Tuesday, 7 June 2022 suzie

Suzie was a cat and I was her human. And that’s how things were for 15 years. This is an obituary for the best cat I’ve ever known, bar none.

At 17, I lived in a semi-rural area just where the speed limit relaxed. We lost a lot of cats to that road. Before Suzie we had Alice… Tim and Will… Jessica and Jake. I know I’m forgetting some too. The blood of a thousand kittens is an odd way to lead an obituary but Suzie was clearly already doing something right to stay alive next to that bloody awful road.

An obviously beautiful cat, Suzie surprised people when she played like a feral. Being as rough with people as she was with the dwindling local fauna earned her a reputation.
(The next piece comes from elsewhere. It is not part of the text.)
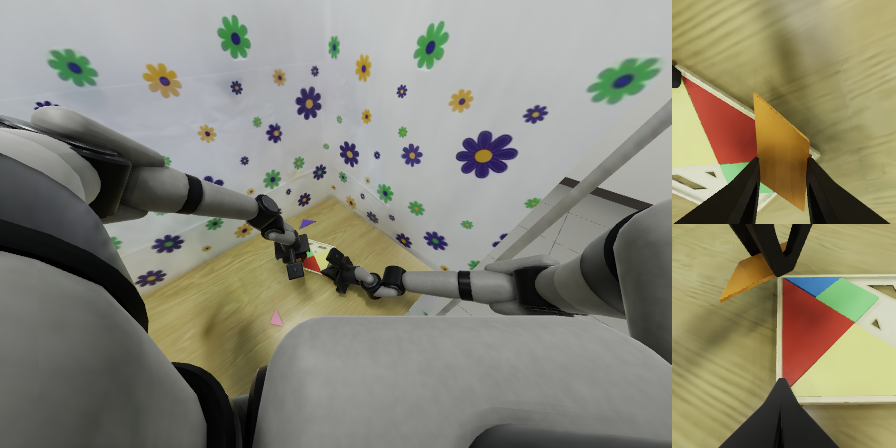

But if you gave her time —and treats— and she’d purr her little head off, sleeping on your bed.

It’s perhaps hard to understand why somebody might go all the way to blogging about a pet but Suzie was there. Through the biggest changes in my formative years. That meant just as much to the introverted, maladjusted bedroom hacker I was then, as it did to the introverted, maladjusted father I eventually became.
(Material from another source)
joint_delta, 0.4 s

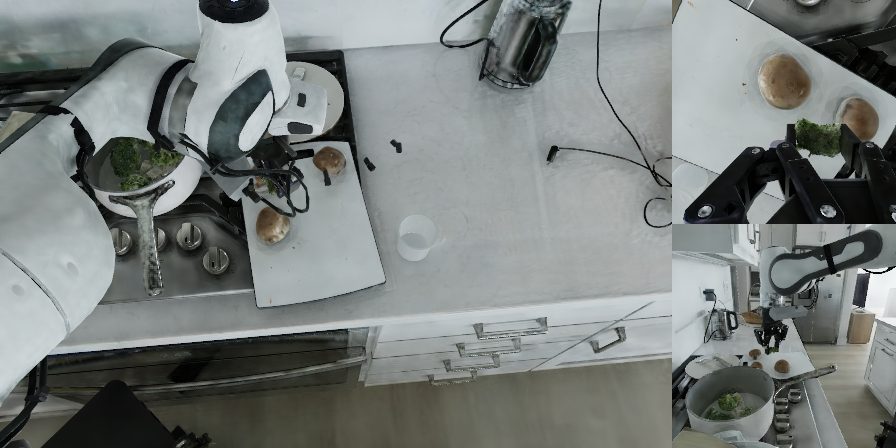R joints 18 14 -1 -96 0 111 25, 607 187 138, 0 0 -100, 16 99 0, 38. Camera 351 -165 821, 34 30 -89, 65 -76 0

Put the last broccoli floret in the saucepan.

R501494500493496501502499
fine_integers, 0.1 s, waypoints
After university, Suzie and I moved in with my girlfriend at in Southampton. Away from my mum’s legion of cats and dogs and the introduction to several students to worship her with salty processed meats, and a warmer climate to relax in. The local vet quickly described her as “slightly round”.

Suzie never shared well, which became a challenge when I found an abandoned kitten in our garden. It took her some time to adjust to the arrival of Sam. But they eventually learned to get along.

Then we moved to Norfolk and they got space to roam.

Life slowed down. If you’re younger, you probably won’t appreciate this, but once you start to settle into working life, the things that change around you become much, much slower. You live somewhere for ten years instead of ten months. The people you interact with daily fit a pattern. And again, Suzie was a constant; just there.

Right up to her death in January 2017, she spent her days hunting invisible butterflies, purring for no good reason, and dodging the golden retriever puppy and then the baby. Suzie had a fuller life than a lot of other cats and despite her outward prickliness to others, I know it was a happy life. I still have the scars.


It’s 2022 now, five years since Suzie died. Five years since I started writing this post.

Time does weird things once you settle down. If I listed the things that have happened to me, the things I’ve done, they’d look like the 2000 days worth of stuff… But I can still taste the air in the vets when I went to collect Suzie; see the expression on the vet’s face and feel their arm as I started to cry; see my blurry phone as I dialled Harri to tell her; and then trying to drive back while not wanting to take my eyes off the cat on the passenger seat… All like it were yesterday. It’s an interesting feeling.

I wanted to finish this post to leave some sort of enduring record. She was a good cat, and everyone should know.